Vivek believes in portable managed runtimes as a result of the compiler and analysis. This may be controversial. To accommodate the true geek and hardware targeted code, there is a model for partitioned code.

Early work included running streaming vectors using Java on Cell, though it is really Java on the PPC for control and C on the SPE for compute.

The topology of the heterogeneous processor is in two dimensions. The first is distance from the main CPU - I am assuming he means memory access. Though we think of this as devices, it applies to NUMA as well.
The second is the degree of customization in the accelerator, which is a trade off of programmability to efficiency. In his slides, he sees CPUs & DSPs as sequential and multicore and accelerators are parallel.

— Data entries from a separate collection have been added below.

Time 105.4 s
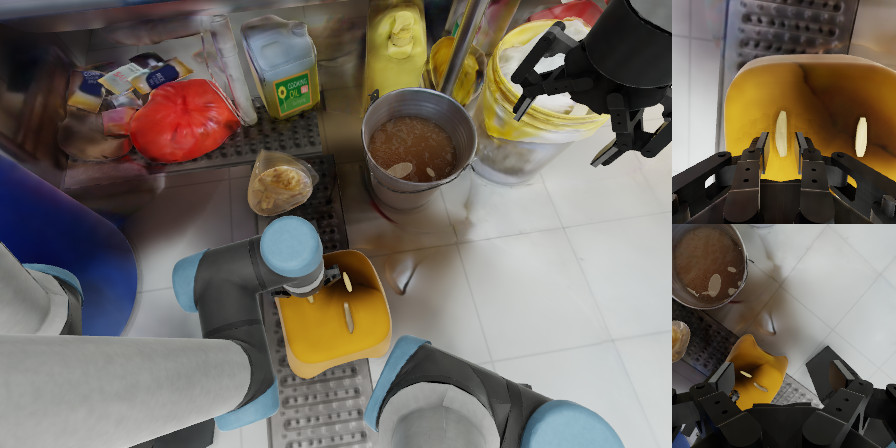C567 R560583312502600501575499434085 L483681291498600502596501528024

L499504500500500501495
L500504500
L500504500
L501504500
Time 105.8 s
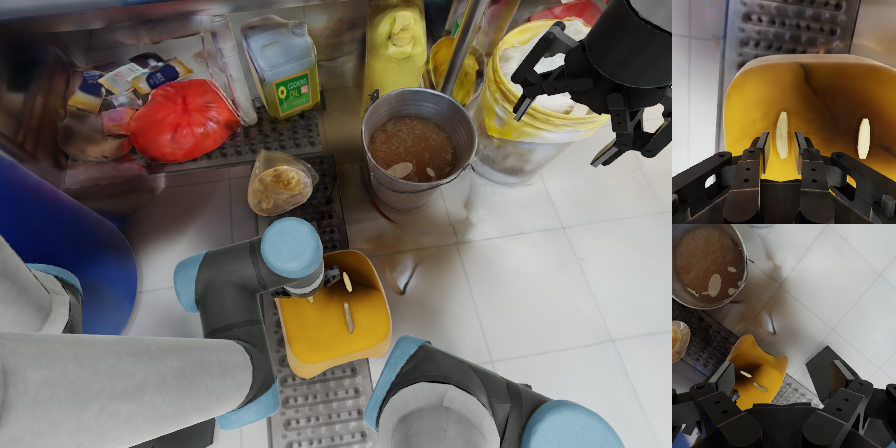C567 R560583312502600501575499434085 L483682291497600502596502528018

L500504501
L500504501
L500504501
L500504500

X10 structures are Data, Places and Processing Elements. http://x10.sf.net Using Places, programmers create lightweight activities. The message construct is async. X10 recognizes the improvement that results from affinity binding of threads to local data structures. This is not available in most shared memory models, such as OpenMP.

When porting X10 to GPGPU, the localization and affinity of memory will be critical.

So, what about implicit parallelism via the new auto-magic parallelization with a target of new codes, not dusty decks. Habanero extensions for Java would improve the success of parallelization in the code.

The case study is Java Grande Forum Benchmarks with certain subset of language extensions. >

Bottom line for Vivek is multi-core absolutely requires a change in language, compilers and runtimes. He believes that managed runtimes are here to stay, but didn't go any further on what else will.

Q: What do you think are the minimal language extensions for co-array & UPC?
A: They don't have support for dynamic threading, they hold the old SMPD model. What needs to expand is a threaded pgas model. e.g. no facility for aync.

Q: What about OpenMPI parameters to have shared & partitioned memory?
A: In general MPI with Threading is quite challenging, like identifying which thread is participating in communication.

*John Mellor-Crummey*
_Fine tuning your HPC Investments_

He is working on co-array Fortran in light of Vivek's talk. This is not the subject of his presentation today.

The challenge is is working on is performance challenges across many cores/sockets like the Cray install at ORNL and Cell B/G.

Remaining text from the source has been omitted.